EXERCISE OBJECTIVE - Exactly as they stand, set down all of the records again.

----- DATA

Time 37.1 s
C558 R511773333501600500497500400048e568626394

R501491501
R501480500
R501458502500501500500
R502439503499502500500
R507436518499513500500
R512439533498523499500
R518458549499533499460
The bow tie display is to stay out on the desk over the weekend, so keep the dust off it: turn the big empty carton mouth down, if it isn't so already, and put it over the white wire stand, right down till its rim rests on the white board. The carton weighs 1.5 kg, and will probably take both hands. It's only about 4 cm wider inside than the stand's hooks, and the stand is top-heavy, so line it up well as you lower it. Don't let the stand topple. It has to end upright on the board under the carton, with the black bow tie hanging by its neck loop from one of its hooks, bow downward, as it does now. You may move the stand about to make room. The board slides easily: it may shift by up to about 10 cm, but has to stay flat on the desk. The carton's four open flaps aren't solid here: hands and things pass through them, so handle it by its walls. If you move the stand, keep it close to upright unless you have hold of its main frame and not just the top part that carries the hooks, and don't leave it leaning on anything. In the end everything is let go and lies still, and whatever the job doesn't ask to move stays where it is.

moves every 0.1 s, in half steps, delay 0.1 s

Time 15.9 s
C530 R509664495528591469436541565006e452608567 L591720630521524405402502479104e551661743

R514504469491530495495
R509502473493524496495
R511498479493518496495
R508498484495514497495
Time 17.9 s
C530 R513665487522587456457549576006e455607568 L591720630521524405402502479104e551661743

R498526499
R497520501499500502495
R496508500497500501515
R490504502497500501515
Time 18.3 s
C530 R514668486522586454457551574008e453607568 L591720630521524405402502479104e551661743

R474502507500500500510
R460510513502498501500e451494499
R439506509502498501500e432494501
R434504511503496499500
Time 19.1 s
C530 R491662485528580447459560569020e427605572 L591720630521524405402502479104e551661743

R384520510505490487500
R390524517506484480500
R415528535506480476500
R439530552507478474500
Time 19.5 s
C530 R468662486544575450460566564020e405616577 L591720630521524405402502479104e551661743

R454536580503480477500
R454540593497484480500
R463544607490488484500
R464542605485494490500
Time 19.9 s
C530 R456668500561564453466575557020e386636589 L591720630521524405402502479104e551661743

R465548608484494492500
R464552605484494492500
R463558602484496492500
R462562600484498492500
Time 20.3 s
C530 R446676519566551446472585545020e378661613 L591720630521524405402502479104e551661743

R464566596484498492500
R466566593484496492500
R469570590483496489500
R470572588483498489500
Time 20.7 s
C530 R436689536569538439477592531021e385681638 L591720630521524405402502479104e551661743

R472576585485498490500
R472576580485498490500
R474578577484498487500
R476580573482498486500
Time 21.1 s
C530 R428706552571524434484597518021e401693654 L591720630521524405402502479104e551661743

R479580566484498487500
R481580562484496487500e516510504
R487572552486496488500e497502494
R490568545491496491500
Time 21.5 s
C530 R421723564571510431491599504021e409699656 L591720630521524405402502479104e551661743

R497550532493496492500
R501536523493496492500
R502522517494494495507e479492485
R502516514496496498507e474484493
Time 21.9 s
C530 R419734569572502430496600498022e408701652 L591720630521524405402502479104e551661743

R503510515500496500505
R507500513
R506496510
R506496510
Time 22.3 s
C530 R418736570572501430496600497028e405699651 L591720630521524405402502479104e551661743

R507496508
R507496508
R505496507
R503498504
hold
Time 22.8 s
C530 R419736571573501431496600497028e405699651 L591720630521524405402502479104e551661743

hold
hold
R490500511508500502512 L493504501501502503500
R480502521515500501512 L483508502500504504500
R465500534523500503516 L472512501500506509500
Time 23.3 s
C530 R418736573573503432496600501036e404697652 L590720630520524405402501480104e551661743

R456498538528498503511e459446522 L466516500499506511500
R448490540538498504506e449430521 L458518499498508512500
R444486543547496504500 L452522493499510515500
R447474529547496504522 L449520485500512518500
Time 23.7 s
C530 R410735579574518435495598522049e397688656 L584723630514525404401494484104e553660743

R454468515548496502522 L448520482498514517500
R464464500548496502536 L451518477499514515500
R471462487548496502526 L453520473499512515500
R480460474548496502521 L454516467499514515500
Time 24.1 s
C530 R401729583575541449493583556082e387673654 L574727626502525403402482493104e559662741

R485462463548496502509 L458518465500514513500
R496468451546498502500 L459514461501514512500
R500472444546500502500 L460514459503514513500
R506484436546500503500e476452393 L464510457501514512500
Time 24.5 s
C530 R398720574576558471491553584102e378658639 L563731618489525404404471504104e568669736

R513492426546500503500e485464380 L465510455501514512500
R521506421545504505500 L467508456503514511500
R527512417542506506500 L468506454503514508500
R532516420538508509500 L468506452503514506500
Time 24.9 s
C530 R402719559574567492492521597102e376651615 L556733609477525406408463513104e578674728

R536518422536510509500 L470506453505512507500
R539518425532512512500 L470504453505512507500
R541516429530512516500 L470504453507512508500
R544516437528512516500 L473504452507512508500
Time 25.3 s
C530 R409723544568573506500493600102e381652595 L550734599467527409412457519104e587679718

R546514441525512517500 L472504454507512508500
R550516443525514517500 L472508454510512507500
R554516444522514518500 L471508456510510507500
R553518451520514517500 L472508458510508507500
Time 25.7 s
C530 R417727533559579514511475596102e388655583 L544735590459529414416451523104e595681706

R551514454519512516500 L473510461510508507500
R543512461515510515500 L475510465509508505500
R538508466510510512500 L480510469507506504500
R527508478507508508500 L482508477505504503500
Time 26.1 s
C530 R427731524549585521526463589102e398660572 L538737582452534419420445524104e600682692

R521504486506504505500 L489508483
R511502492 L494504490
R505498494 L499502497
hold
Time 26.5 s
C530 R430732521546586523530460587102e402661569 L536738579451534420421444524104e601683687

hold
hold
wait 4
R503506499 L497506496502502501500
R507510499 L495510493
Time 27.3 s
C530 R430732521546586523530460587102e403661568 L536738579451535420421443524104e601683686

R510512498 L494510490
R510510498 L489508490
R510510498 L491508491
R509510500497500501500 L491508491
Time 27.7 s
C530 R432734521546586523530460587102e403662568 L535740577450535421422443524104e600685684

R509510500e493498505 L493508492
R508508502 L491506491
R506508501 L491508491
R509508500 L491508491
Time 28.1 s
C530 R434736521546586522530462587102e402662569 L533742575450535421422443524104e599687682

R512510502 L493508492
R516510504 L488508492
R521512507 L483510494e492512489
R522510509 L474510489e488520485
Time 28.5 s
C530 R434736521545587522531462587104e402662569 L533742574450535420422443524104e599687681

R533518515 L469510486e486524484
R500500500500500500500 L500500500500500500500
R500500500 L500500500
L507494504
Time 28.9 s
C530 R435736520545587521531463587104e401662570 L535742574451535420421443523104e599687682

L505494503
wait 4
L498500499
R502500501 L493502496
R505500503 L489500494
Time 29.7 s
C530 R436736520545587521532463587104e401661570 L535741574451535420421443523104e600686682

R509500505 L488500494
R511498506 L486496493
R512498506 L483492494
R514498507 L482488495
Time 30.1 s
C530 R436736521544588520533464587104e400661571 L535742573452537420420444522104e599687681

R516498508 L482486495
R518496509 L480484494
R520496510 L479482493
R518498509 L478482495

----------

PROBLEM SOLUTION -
Time 37.1 s
C558 R511773333501600500497500400048e568626394

R501491501
R501480500
R501458502500501500500
R502439503499502500500
R507436518499513500500
R512439533498523499500
R518458549499533499460
The bow tie display is to stay out on the desk over the weekend, so keep the dust off it: turn the big empty carton mouth down, if it isn't so already, and put it over the white wire stand, right down till its rim rests on the white board. The carton weighs 1.5 kg, and will probably take both hands. It's only about 4 cm wider inside than the stand's hooks, and the stand is top-heavy, so line it up well as you lower it. Don't let the stand topple. It has to end upright on the board under the carton, with the black bow tie hanging by its neck loop from one of its hooks, bow downward, as it does now. You may move the stand about to make room. The board slides easily: it may shift by up to about 10 cm, but has to stay flat on the desk. The carton's four open flaps aren't solid here: hands and things pass through them, so handle it by its walls. If you move the stand, keep it close to upright unless you have hold of its main frame and not just the top part that carries the hooks, and don't leave it leaning on anything. In the end everything is let go and lies still, and whatever the job doesn't ask to move stays where it is.

moves every 0.1 s, in half steps, delay 0.1 s

Time 15.9 s
C530 R509664495528591469436541565006e452608567 L591720630521524405402502479104e551661743

R514504469491530495495
R509502473493524496495
R511498479493518496495
R508498484495514497495
Time 17.9 s
C530 R513665487522587456457549576006e455607568 L591720630521524405402502479104e551661743

R498526499
R497520501499500502495
R496508500497500501515
R490504502497500501515
Time 18.3 s
C530 R514668486522586454457551574008e453607568 L591720630521524405402502479104e551661743

R474502507500500500510
R460510513502498501500e451494499
R439506509502498501500e432494501
R434504511503496499500
Time 19.1 s
C530 R491662485528580447459560569020e427605572 L591720630521524405402502479104e551661743

R384520510505490487500
R390524517506484480500
R415528535506480476500
R439530552507478474500
Time 19.5 s
C530 R468662486544575450460566564020e405616577 L591720630521524405402502479104e551661743

R454536580503480477500
R454540593497484480500
R463544607490488484500
R464542605485494490500
Time 19.9 s
C530 R456668500561564453466575557020e386636589 L591720630521524405402502479104e551661743

R465548608484494492500
R464552605484494492500
R463558602484496492500
R462562600484498492500
Time 20.3 s
C530 R446676519566551446472585545020e378661613 L591720630521524405402502479104e551661743

R464566596484498492500
R466566593484496492500
R469570590483496489500
R470572588483498489500
Time 20.7 s
C530 R436689536569538439477592531021e385681638 L591720630521524405402502479104e551661743

R472576585485498490500
R472576580485498490500
R474578577484498487500
R476580573482498486500
Time 21.1 s
C530 R428706552571524434484597518021e401693654 L591720630521524405402502479104e551661743

R479580566484498487500
R481580562484496487500e516510504
R487572552486496488500e497502494
R490568545491496491500
Time 21.5 s
C530 R421723564571510431491599504021e409699656 L591720630521524405402502479104e551661743

R497550532493496492500
R501536523493496492500
R502522517494494495507e479492485
R502516514496496498507e474484493
Time 21.9 s
C530 R419734569572502430496600498022e408701652 L591720630521524405402502479104e551661743

R503510515500496500505
R507500513
R506496510
R506496510
Time 22.3 s
C530 R418736570572501430496600497028e405699651 L591720630521524405402502479104e551661743

R507496508
R507496508
R505496507
R503498504
hold
Time 22.8 s
C530 R419736571573501431496600497028e405699651 L591720630521524405402502479104e551661743

hold
hold
R490500511508500502512 L493504501501502503500
R480502521515500501512 L483508502500504504500
R465500534523500503516 L472512501500506509500
Time 23.3 s
C530 R418736573573503432496600501036e404697652 L590720630520524405402501480104e551661743

R456498538528498503511e459446522 L466516500499506511500
R448490540538498504506e449430521 L458518499498508512500
R444486543547496504500 L452522493499510515500
R447474529547496504522 L449520485500512518500
Time 23.7 s
C530 R410735579574518435495598522049e397688656 L584723630514525404401494484104e553660743

R454468515548496502522 L448520482498514517500
R464464500548496502536 L451518477499514515500
R471462487548496502526 L453520473499512515500
R480460474548496502521 L454516467499514515500
Time 24.1 s
C530 R401729583575541449493583556082e387673654 L574727626502525403402482493104e559662741

R485462463548496502509 L458518465500514513500
R496468451546498502500 L459514461501514512500
R500472444546500502500 L460514459503514513500
R506484436546500503500e476452393 L464510457501514512500
Time 24.5 s
C530 R398720574576558471491553584102e378658639 L563731618489525404404471504104e568669736

R513492426546500503500e485464380 L465510455501514512500
R521506421545504505500 L467508456503514511500
R527512417542506506500 L468506454503514508500
R532516420538508509500 L468506452503514506500
Time 24.9 s
C530 R402719559574567492492521597102e376651615 L556733609477525406408463513104e578674728

R536518422536510509500 L470506453505512507500
R539518425532512512500 L470504453505512507500
R541516429530512516500 L470504453507512508500
R544516437528512516500 L473504452507512508500
Time 25.3 s
C530 R409723544568573506500493600102e381652595 L550734599467527409412457519104e587679718

R546514441525512517500 L472504454507512508500
R550516443525514517500 L472508454510512507500
R554516444522514518500 L471508456510510507500
R553518451520514517500 L472508458510508507500
Time 25.7 s
C530 R417727533559579514511475596102e388655583 L544735590459529414416451523104e595681706

R551514454519512516500 L473510461510508507500
R543512461515510515500 L475510465509508505500
R538508466510510512500 L480510469507506504500
R527508478507508508500 L482508477505504503500
Time 26.1 s
C530 R427731524549585521526463589102e398660572 L538737582452534419420445524104e600682692

R521504486506504505500 L489508483
R511502492 L494504490
R505498494 L499502497
hold
Time 26.5 s
C530 R430732521546586523530460587102e402661569 L536738579451534420421444524104e601683687

hold
hold
wait 4
R503506499 L497506496502502501500
R507510499 L495510493
Time 27.3 s
C530 R430732521546586523530460587102e403661568 L536738579451535420421443524104e601683686

R510512498 L494510490
R510510498 L489508490
R510510498 L491508491
R509510500497500501500 L491508491
Time 27.7 s
C530 R432734521546586523530460587102e403662568 L535740577450535421422443524104e600685684

R509510500e493498505 L493508492
R508508502 L491506491
R506508501 L491508491
R509508500 L491508491
Time 28.1 s
C530 R434736521546586522530462587102e402662569 L533742575450535421422443524104e599687682

R512510502 L493508492
R516510504 L488508492
R521512507 L483510494e492512489
R522510509 L474510489e488520485
Time 28.5 s
C530 R434736521545587522531462587104e402662569 L533742574450535420422443524104e599687681

R533518515 L469510486e486524484
R500500500500500500500 L500500500500500500500
R500500500 L500500500
L507494504
Time 28.9 s
C530 R435736520545587521531463587104e401662570 L535742574451535420421443523104e599687682

L505494503
wait 4
L498500499
R502500501 L493502496
R505500503 L489500494
Time 29.7 s
C530 R436736520545587521532463587104e401661570 L535741574451535420421443523104e600686682

R509500505 L488500494
R511498506 L486496493
R512498506 L483492494
R514498507 L482488495
Time 30.1 s
C530 R436736521544588520533464587104e400661571 L535742573452537420420444522104e599687681

R516498508 L482486495
R518496509 L480484494
R520496510 L479482493
R518498509 L478482495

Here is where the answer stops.